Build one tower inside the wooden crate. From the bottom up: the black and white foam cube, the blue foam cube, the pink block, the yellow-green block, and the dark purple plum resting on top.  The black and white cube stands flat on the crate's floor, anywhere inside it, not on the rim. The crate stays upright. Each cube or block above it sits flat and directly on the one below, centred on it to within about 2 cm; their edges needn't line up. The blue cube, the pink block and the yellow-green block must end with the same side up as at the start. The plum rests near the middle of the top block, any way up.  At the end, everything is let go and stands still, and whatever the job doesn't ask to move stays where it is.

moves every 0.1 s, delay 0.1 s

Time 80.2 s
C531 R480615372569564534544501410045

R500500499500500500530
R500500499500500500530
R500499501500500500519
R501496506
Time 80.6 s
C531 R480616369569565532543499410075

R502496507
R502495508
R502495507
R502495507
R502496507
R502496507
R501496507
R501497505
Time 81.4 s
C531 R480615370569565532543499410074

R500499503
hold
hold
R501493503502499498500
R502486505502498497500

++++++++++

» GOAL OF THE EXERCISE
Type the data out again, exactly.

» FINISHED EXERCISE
Build one tower inside the wooden crate. From the bottom up: the black and white foam cube, the blue foam cube, the pink block, the yellow-green block, and the dark purple plum resting on top.  The black and white cube stands flat on the crate's floor, anywhere inside it, not on the rim. The crate stays upright. Each cube or block above it sits flat and directly on the one below, centred on it to within about 2 cm; their edges needn't line up. The blue cube, the pink block and the yellow-green block must end with the same side up as at the start. The plum rests near the middle of the top block, any way up.  At the end, everything is let go and stands still, and whatever the job doesn't ask to move stays where it is.

moves every 0.1 s, delay 0.1 s

Time 80.2 s
C531 R480615372569564534544501410045

R500500499500500500530
R500500499500500500530
R500499501500500500519
R501496506
Time 80.6 s
C531 R480616369569565532543499410075

R502496507
R502495508
R502495507
R502495507
R502496507
R502496507
R501496507
R501497505
Time 81.4 s
C531 R480615370569565532543499410074

R500499503
hold
hold
R501493503502499498500
R502486505502498497500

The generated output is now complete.